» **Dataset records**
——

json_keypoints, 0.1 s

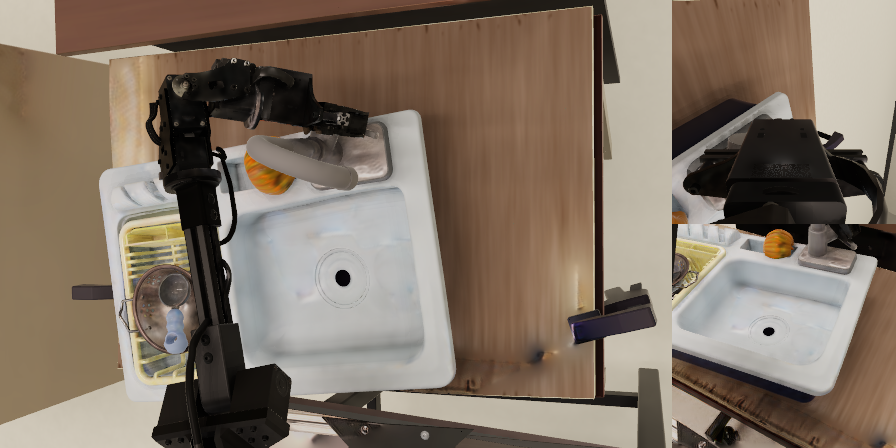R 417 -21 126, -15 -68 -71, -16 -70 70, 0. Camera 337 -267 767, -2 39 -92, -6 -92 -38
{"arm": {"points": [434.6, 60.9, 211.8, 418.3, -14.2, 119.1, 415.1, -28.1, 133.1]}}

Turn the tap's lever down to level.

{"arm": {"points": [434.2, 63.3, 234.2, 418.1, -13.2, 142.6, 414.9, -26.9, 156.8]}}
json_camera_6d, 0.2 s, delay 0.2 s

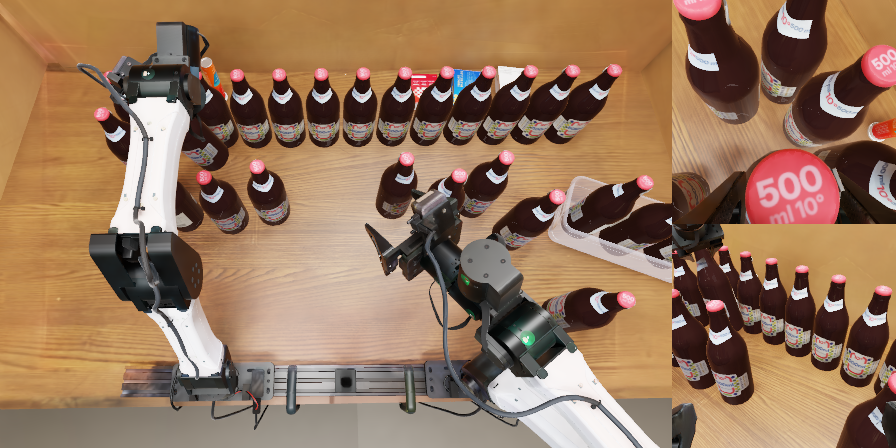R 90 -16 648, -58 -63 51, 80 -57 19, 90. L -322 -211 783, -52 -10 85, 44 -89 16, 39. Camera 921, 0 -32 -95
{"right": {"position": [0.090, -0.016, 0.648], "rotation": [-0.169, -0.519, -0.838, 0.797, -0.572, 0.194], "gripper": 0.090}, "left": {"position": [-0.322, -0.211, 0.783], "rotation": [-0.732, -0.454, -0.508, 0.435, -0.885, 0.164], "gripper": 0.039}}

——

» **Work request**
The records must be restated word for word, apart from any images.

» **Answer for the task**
json_keypoints, 0.1 s

R 417 -21 126, -15 -68 -71, -16 -70 70, 0. Camera 337 -267 767, -2 39 -92, -6 -92 -38
{"arm": {"points": [434.6, 60.9, 211.8, 418.3, -14.2, 119.1, 415.1, -28.1, 133.1]}}

Turn the tap's lever down to level.

{"arm": {"points": [434.2, 63.3, 234.2, 418.1, -13.2, 142.6, 414.9, -26.9, 156.8]}}
json_camera_6d, 0.2 s, delay 0.2 s

R 90 -16 648, -58 -63 51, 80 -57 19, 90. L -322 -211 783, -52 -10 85, 44 -89 16, 39. Camera 921, 0 -32 -95
{"right": {"position": [0.090, -0.016, 0.648], "rotation": [-0.169, -0.519, -0.838, 0.797, -0.572, 0.194], "gripper": 0.090}, "left": {"position": [-0.322, -0.211, 0.783], "rotation": [-0.732, -0.454, -0.508, 0.435, -0.885, 0.164], "gripper": 0.039}}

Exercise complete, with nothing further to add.